LiteSearch: Efficacious Tree Search for LLM
Ante Wang, Linfeng Song, Ye Tian, Baolin Peng, Dian Yu, Haitao Mi, Jinsong Su, Dong Yu
2024-07-02
Summary
This paper talks about LiteSearch, a new algorithm designed to improve how large language models (LLMs) solve complex mathematical problems. It focuses on making the search process for solutions more efficient and less resource-intensive.
What's the problem?
Tree search algorithms, like Monte Carlo Tree Search, can greatly enhance the performance of LLMs on challenging tasks, but they often require a lot of computational power—more than ten times what simpler methods need. This makes them impractical for many real-world applications, as they can be too slow and costly to use.
What's the solution?
To address this issue, the authors developed LiteSearch, which is a guided tree search algorithm that dynamically selects which parts of the search tree to explore.
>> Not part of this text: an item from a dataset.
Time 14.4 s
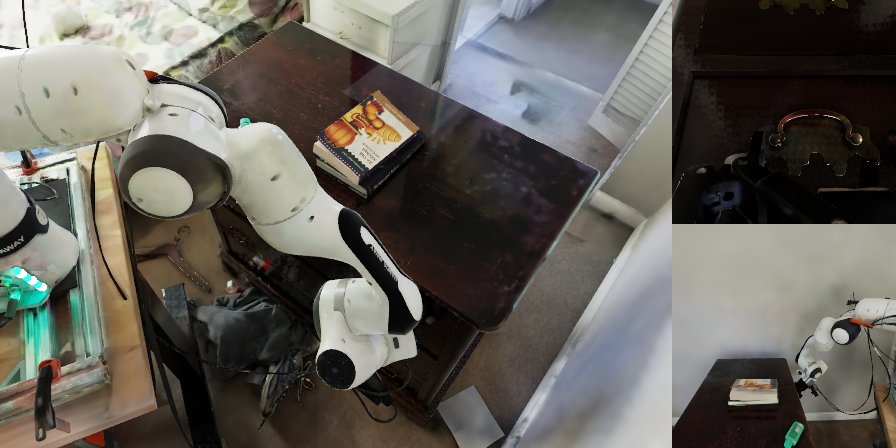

It calculates a budget for how many options (or 'children') to consider at each step, allowing it to focus on the most promising paths without wasting resources. The algorithm uses past search progress and guidance from a value network to make better decisions about which nodes to expand. This method was tested on datasets like GSM8K and TabMWP, showing that it performs well while using significantly fewer resources than traditional methods.
Why it matters?
This research is important because it makes it possible for LLMs to solve complex problems more efficiently. By reducing the computational costs associated with tree search algorithms, LiteSearch can help integrate advanced reasoning capabilities into AI systems in practical ways. This could lead to improvements in various applications, such as education, robotics, and any field that relies on complex decision-making.
Abstract
Recent research suggests that tree search algorithms (e.g. Monte Carlo Tree Search) can dramatically boost LLM performance on complex mathematical reasoning tasks. However, they often require more than 10 times the computational resources of greedy decoding due to wasteful search strategies, making them difficult to be deployed in practical applications. This study introduces a novel guided tree search algorithm with dynamic node selection and node-level exploration budget (maximum number of children) calculation to tackle this issue. By considering the search progress towards the final answer (history) and the guidance from a value network (future) trained without any step-wise annotations, our algorithm iteratively selects the most promising tree node before expanding it within the boundaries of the allocated computational budget. Experiments conducted on the GSM8K and TabMWP datasets demonstrate that our approach not only offers competitive performance but also enjoys significantly lower computational costs compared to baseline methods.